Creamer turned 90 on July 14, and I organized a birthday card of sorts through this site. My goal was to have people leave comments saying how Creamer touched them and to put a smile on his face and help make his birthday special. I’m wondering now if he saw the post. I wouldn’t expect it, though perhaps this piece can be sent to Creamer’s family. I’d like them to know how grateful I was for the opportunity to talk with him, what a wonderful man and baseball writer that he was. He set a fine example for me and, I’m guessing, countless others. I’ll cherish my association with him.
You certainly have a gift for unveiling the stories people have to share.
beautiful piece / interview, Graham!
– J
Graham,
This is a very moving, great piece.

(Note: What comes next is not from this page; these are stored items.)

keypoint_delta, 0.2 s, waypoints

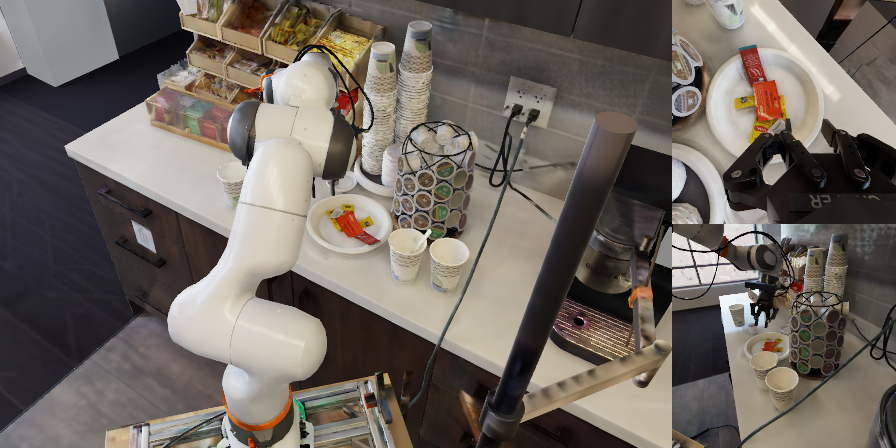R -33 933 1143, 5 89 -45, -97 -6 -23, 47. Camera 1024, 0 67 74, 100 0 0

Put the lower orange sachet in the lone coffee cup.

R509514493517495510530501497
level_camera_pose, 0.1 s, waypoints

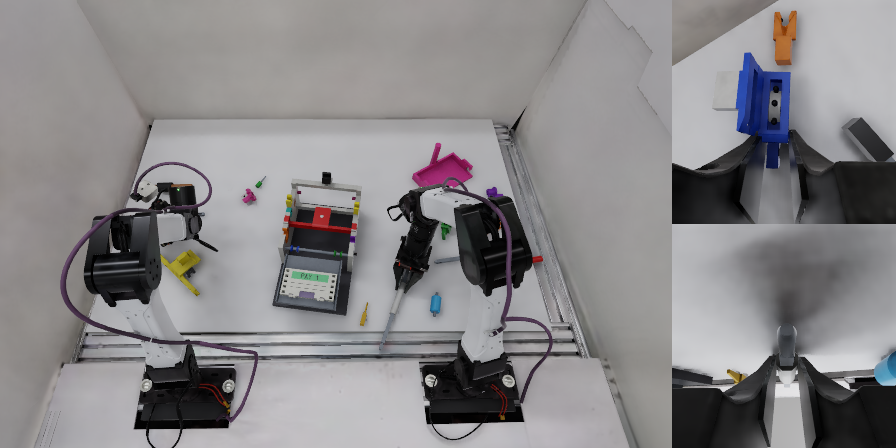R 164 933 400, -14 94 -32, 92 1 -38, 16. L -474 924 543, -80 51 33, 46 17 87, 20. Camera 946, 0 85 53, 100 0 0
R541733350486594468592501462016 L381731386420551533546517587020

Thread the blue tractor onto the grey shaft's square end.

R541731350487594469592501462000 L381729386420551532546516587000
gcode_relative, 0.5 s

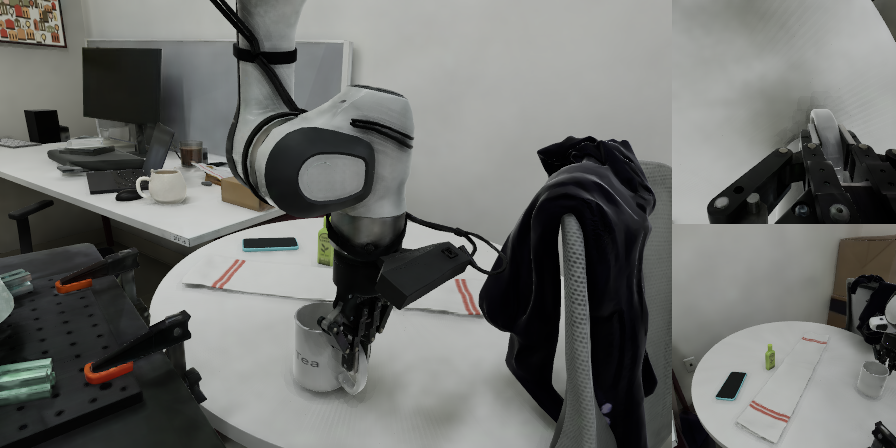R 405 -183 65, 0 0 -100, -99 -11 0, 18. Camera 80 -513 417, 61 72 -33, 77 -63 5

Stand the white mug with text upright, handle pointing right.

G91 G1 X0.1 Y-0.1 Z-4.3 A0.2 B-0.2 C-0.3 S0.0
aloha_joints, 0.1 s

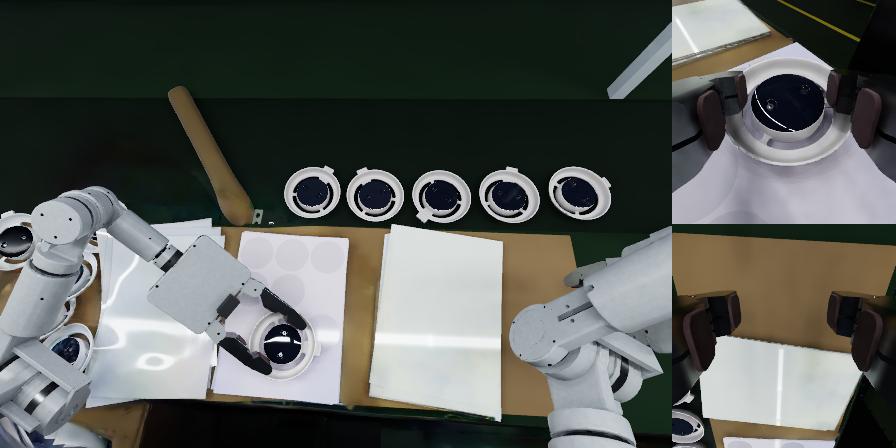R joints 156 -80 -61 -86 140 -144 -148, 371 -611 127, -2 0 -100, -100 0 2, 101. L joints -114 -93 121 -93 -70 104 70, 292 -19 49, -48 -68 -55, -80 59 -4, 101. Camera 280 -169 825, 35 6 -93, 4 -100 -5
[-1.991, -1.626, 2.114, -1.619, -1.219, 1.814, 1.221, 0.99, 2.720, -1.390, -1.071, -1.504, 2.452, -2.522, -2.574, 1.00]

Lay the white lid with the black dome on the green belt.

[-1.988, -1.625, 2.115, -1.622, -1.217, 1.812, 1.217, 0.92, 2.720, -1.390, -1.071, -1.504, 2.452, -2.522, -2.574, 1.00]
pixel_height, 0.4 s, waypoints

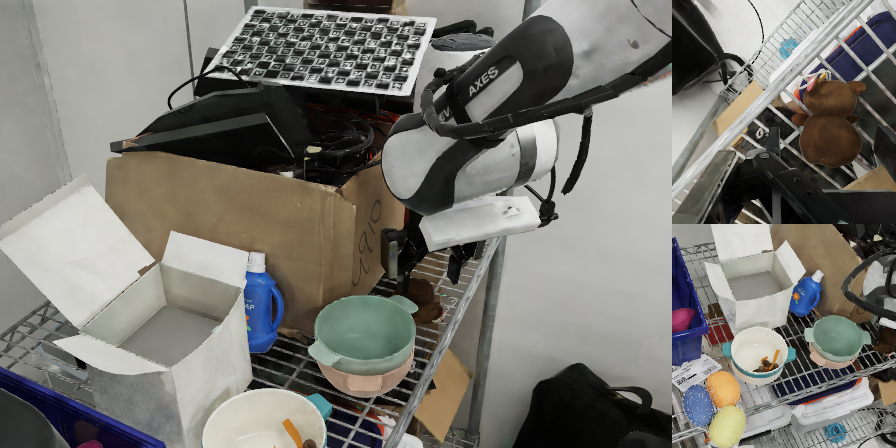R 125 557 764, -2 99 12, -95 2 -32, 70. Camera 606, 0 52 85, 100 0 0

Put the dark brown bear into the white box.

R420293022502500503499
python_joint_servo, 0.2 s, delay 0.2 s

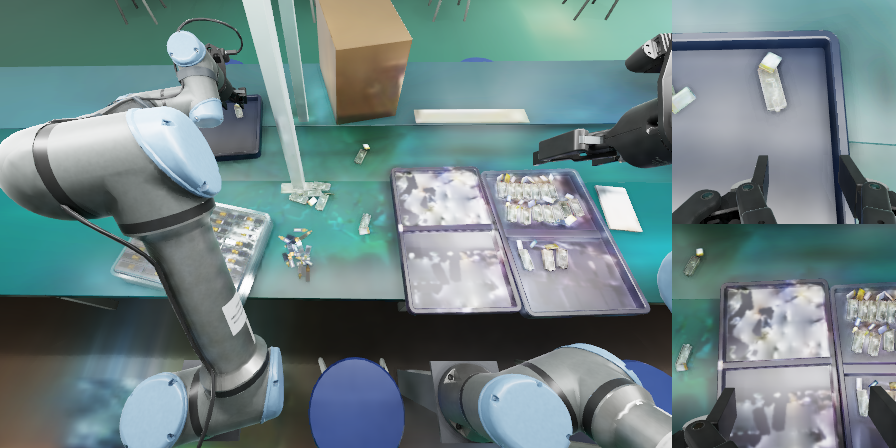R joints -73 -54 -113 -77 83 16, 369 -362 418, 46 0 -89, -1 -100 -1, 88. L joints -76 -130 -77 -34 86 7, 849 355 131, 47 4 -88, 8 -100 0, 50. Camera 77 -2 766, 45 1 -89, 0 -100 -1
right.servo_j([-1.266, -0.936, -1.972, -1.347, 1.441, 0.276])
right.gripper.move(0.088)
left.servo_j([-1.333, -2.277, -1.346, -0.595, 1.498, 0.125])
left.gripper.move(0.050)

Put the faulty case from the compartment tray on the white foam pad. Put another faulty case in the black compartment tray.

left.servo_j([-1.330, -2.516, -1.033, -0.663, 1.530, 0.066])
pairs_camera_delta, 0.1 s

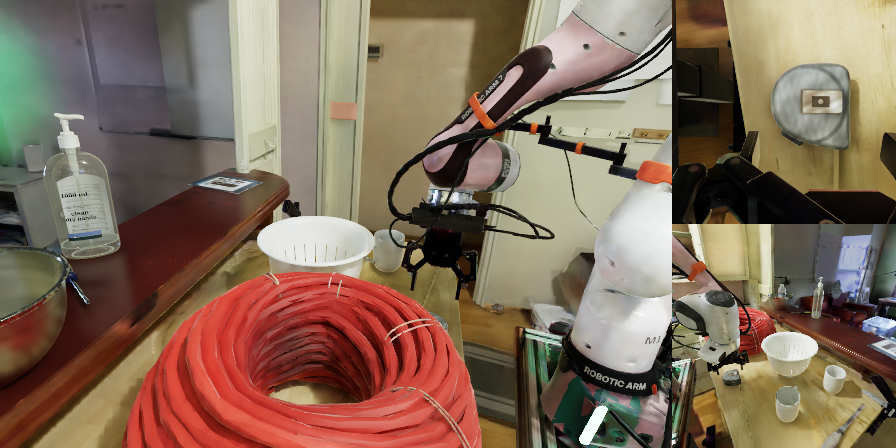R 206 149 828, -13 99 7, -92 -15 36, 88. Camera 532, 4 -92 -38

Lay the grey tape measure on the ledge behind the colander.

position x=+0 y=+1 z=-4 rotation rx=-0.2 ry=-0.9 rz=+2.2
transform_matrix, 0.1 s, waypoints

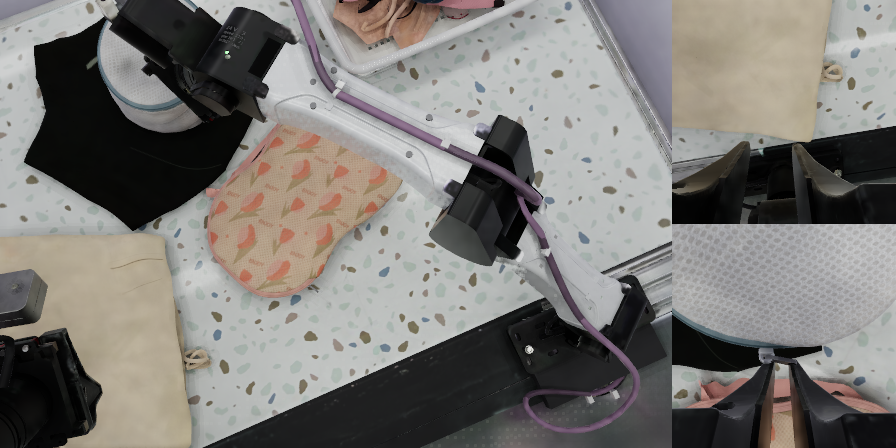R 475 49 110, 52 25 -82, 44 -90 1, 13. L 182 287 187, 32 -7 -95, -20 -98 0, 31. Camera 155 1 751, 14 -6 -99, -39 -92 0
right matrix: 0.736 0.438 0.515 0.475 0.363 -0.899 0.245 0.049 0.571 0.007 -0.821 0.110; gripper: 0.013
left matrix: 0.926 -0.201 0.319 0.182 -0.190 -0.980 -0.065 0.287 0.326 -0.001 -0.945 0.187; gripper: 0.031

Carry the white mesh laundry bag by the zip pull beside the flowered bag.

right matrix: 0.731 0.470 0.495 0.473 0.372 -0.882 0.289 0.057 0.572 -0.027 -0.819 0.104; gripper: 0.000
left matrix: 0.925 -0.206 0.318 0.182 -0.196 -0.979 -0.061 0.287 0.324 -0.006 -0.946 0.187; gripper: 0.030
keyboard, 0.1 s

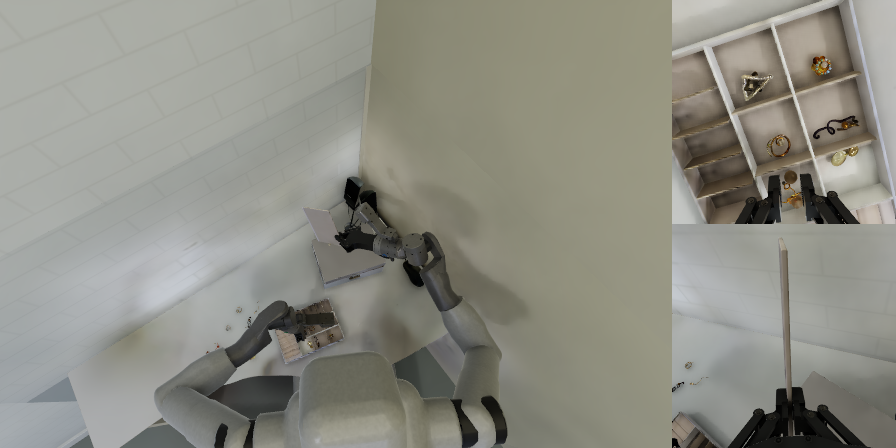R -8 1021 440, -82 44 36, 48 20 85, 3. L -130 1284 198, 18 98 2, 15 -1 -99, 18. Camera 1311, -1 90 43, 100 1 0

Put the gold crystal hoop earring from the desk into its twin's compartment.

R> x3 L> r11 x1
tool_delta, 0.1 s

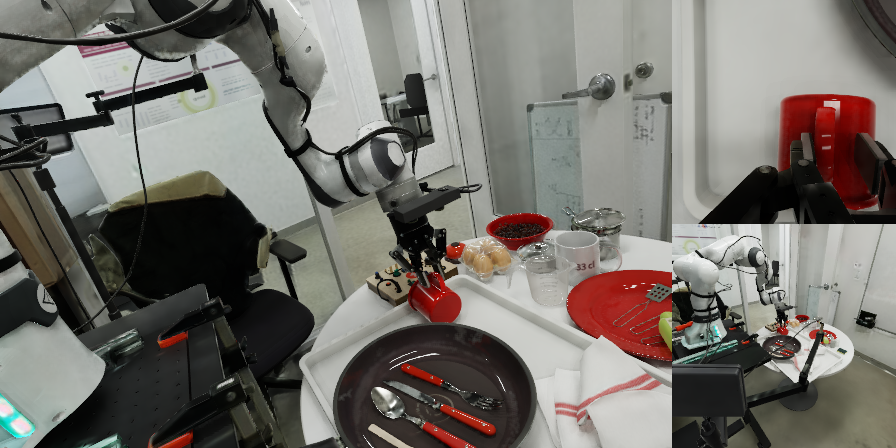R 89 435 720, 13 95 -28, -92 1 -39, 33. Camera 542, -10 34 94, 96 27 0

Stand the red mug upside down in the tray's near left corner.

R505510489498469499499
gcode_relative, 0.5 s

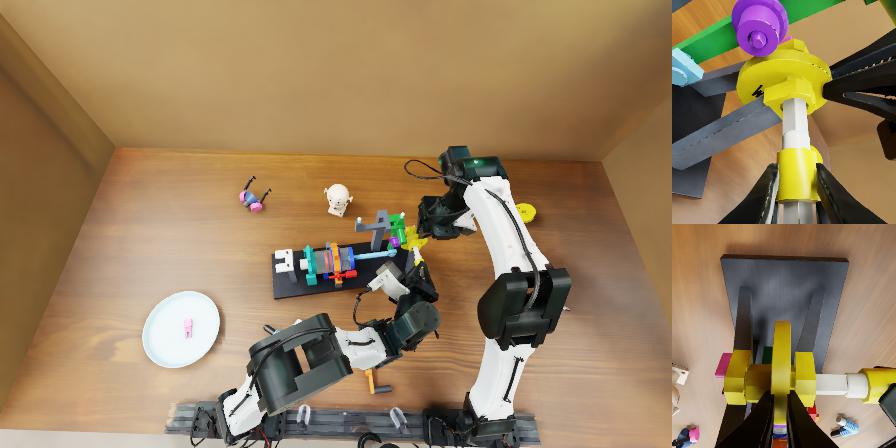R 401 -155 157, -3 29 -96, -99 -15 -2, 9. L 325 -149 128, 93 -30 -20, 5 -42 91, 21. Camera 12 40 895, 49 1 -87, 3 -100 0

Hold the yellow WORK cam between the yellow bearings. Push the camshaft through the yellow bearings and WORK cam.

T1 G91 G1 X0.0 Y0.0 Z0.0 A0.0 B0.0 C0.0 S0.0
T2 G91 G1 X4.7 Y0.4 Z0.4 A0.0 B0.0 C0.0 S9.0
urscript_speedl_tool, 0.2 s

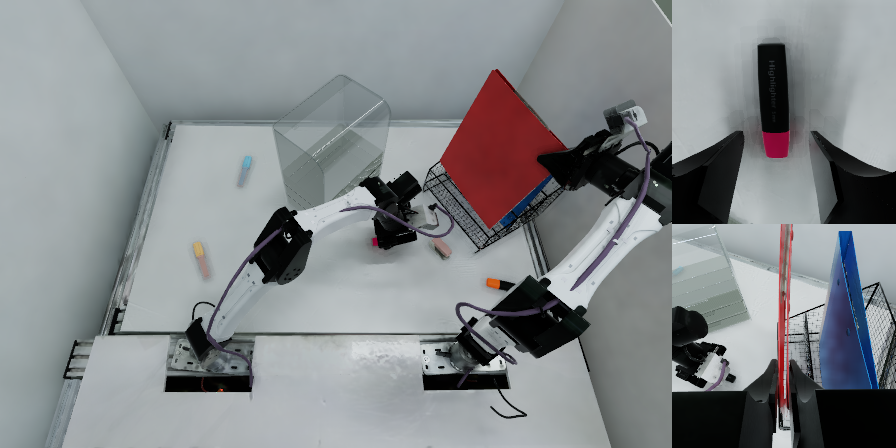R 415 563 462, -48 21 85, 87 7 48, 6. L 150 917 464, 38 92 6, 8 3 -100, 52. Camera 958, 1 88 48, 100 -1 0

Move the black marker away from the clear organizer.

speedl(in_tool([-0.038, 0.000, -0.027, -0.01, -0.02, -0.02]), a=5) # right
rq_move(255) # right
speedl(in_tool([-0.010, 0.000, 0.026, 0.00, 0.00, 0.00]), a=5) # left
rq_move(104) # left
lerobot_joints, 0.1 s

Please keep working toward your dreams!
JB
“O Christ, give rest to the souls of Thy servants with the saints, where there is no sickness, sorrow or sighing, but everlasting life.”
Prayer for the Departed – Eastern Orthodox Church
Respectfully submitted by: Reverend Protodeacon George Haloulakos
The article reflects both a respect for Mr. Creamer and the intergenerational pull of baseball. Graham’s approach to baseball and his personal appeal to Mr. Creamer resulted in a warm relationship that generated important bits of baseball lore. Clearly Mr. Creamer was interested in passing down his knowledge to the kind of person he knew would use it wisely.
Graham has a unique gift to touch the reader and entice them with the great motifs of baseball-sport and athleticsm, the drama of the game, the legends and the myths, and the fundamental relationship between baseball as a game-and life itself.
Graham has a very bright future as a writer. The whole world yearns for an authentic voice-seeking to tell the truth-because that truth is far more powerful than any fiction.